Sir John D'Oyly, 1st Baronet (6 June 1774 – 25 May 1824) was a British colonial administrator.

==Life==
He was the second son of Matthias D'Oyly, Archdeacon of Hastings and his wife Mary. He was educated at Westminster School and matriculated at Corpus Christi College, Cambridge in 1793, graduating B.A. in 1796, M.A. in 1799.

D'Oyly went out to Ceylon in 1801, initially as a writer in the civil service and then as President of various provincial courts.
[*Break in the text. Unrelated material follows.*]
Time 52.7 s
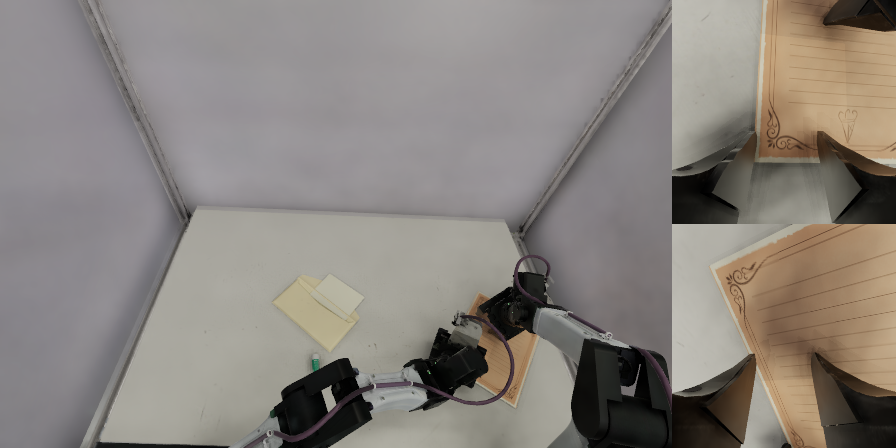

He mastered the Sinhalese language during a tenure at Matara under the tutelage of the scholarly Buddhist Monk; Karathota Dhammarama Nayake Thera, and for this proficiency, he was appointed as the Government's chief translator in 1805. He became an Agent of Revenue for the District of Colombo the following year. Further promotions saw him elevated through the ranks of civil and military and he was ultimately appointed to the post of Civil Auditor-General.

D'Oyly had a key role in arranging for the British takeover of the Kandyan kingdom in 1815. Being fluent in Sinhala, he was the intermediary between the British Governor Thomas Maitland and the disaffected Kandyan chiefs who were intriguing to "sell out" the king, Sri Vikrama Rajasinha. D'Oyly is credited with drafting the Kandyan Convention of March 2, 1815 which set out the terms of the accession.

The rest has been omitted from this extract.